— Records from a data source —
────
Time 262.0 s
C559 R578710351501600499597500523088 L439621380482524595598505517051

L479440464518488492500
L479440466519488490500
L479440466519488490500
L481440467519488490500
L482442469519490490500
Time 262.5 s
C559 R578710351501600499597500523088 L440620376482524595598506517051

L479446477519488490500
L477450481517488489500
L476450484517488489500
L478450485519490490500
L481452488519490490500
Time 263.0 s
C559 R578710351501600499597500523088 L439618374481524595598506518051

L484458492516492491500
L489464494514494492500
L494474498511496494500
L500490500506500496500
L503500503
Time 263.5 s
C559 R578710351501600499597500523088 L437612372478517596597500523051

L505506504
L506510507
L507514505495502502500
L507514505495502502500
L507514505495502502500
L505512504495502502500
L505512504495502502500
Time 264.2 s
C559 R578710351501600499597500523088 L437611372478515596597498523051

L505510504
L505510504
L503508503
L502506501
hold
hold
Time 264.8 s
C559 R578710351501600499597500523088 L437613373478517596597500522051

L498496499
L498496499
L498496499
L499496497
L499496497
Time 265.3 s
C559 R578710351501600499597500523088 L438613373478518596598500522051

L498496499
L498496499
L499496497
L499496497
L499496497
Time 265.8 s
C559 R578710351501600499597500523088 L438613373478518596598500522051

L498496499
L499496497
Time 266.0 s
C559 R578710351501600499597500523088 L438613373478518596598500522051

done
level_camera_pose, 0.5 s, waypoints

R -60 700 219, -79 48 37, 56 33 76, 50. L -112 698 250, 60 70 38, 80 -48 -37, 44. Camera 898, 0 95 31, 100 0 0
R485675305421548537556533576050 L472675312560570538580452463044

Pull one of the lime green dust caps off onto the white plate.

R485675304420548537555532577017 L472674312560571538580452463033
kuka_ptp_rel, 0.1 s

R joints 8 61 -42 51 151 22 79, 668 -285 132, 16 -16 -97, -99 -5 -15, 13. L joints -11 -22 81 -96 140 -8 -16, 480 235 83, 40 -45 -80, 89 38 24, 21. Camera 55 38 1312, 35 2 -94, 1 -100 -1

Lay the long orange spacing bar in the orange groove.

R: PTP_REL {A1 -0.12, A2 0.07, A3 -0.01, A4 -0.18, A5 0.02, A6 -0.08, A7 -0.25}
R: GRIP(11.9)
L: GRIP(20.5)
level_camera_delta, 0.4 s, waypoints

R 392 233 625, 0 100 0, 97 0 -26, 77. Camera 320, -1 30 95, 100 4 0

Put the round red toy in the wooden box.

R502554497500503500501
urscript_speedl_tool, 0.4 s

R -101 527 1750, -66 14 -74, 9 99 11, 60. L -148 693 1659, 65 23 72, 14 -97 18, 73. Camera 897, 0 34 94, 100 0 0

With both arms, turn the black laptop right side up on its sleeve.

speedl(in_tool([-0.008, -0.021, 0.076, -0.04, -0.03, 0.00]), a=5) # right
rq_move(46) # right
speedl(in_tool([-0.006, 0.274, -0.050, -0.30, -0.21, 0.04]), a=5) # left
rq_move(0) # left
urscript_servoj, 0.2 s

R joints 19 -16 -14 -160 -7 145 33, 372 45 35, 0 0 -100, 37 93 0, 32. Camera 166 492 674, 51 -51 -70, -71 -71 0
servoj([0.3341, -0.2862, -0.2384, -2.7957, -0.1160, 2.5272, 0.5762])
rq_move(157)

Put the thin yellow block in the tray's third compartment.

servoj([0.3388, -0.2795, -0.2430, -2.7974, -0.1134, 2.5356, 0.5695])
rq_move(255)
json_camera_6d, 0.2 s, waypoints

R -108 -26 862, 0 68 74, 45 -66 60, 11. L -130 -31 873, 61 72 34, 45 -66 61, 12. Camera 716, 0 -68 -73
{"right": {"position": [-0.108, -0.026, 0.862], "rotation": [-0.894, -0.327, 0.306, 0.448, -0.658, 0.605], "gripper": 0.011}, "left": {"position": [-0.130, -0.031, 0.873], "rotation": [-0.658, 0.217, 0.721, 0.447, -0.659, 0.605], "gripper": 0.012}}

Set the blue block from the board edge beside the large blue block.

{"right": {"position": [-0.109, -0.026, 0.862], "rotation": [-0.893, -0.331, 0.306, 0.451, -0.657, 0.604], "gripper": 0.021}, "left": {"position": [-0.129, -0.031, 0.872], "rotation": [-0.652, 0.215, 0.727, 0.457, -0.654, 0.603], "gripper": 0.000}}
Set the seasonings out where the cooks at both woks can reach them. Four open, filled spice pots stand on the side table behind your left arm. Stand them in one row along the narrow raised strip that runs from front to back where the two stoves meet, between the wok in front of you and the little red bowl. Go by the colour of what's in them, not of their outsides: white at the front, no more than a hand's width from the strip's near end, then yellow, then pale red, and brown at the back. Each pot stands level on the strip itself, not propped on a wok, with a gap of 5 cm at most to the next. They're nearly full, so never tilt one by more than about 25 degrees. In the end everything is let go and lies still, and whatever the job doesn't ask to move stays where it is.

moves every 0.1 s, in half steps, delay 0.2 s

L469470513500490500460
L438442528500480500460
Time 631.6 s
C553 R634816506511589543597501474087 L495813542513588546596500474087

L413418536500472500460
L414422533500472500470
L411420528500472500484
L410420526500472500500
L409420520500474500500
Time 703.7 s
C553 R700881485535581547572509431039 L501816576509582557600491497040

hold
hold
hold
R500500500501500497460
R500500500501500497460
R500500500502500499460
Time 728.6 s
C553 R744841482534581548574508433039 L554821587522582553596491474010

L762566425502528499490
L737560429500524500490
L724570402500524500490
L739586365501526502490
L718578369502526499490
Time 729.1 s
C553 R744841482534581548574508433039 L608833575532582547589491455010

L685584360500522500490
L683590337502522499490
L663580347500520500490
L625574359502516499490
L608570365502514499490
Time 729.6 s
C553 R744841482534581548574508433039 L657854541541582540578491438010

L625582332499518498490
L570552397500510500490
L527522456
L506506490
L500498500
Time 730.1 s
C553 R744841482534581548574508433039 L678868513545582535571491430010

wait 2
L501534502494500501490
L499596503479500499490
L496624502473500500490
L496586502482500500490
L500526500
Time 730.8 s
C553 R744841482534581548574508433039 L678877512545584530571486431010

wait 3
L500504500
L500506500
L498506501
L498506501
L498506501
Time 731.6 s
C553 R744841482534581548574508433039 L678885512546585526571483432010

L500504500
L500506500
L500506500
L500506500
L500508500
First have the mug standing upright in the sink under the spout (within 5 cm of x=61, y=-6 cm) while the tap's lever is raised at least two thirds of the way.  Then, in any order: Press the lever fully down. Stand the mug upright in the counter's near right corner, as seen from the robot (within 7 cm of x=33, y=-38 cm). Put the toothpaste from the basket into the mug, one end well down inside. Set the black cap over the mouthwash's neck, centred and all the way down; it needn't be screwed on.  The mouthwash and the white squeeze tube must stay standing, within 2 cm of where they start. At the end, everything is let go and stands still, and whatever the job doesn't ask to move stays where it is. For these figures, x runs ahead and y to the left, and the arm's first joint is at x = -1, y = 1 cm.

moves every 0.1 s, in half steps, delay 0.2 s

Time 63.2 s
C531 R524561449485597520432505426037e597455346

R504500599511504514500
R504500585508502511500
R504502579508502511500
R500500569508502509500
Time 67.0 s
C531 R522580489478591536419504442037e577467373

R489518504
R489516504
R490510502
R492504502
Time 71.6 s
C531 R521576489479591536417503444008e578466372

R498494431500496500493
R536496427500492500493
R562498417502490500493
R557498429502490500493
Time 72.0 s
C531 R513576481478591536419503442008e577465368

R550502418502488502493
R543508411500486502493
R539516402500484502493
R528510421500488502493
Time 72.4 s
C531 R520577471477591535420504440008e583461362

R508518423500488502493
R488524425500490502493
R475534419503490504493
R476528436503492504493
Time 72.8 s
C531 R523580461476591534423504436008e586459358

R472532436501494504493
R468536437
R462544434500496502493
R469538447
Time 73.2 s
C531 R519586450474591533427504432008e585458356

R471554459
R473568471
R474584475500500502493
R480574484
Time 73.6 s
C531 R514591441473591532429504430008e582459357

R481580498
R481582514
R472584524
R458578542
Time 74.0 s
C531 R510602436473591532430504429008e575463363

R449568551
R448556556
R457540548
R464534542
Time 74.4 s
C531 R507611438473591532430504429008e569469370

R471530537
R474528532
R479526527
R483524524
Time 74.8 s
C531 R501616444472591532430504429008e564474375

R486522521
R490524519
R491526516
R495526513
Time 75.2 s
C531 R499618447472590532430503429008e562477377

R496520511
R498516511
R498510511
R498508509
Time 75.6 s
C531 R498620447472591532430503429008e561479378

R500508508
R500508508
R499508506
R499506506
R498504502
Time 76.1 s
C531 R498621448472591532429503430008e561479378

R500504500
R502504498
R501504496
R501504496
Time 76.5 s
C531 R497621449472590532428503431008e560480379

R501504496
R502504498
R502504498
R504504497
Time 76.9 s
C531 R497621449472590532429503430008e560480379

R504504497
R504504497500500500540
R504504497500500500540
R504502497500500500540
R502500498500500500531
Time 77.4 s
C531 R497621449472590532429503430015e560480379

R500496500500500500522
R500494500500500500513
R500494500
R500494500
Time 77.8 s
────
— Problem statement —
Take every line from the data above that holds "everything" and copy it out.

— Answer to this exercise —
Set the seasonings out where the cooks at both woks can reach them. Four open, filled spice pots stand on the side table behind your left arm. Stand them in one row along the narrow raised strip that runs from front to back where the two stoves meet, between the wok in front of you and the little red bowl. Go by the colour of what's in them, not of their outsides: white at the front, no more than a hand's width from the strip's near end, then yellow, then pale red, and brown at the back. Each pot stands level on the strip itself, not propped on a wok, with a gap of 5 cm at most to the next. They're nearly full, so never tilt one by more than about 25 degrees. In the end everything is let go and lies still, and whatever the job doesn't ask to move stays where it is.
First have the mug standing upright in the sink under the spout (within 5 cm of x=61, y=-6 cm) while the tap's lever is raised at least two thirds of the way.  Then, in any order: Press the lever fully down. Stand the mug upright in the counter's near right corner, as seen from the robot (within 7 cm of x=33, y=-38 cm). Put the toothpaste from the basket into the mug, one end well down inside. Set the black cap over the mouthwash's neck, centred and all the way down; it needn't be screwed on.  The mouthwash and the white squeeze tube must stay standing, within 2 cm of where they start. At the end, everything is let go and stands still, and whatever the job doesn't ask to move stays where it is. For these figures, x runs ahead and y to the left, and the arm's first joint is at x = -1, y = 1 cm.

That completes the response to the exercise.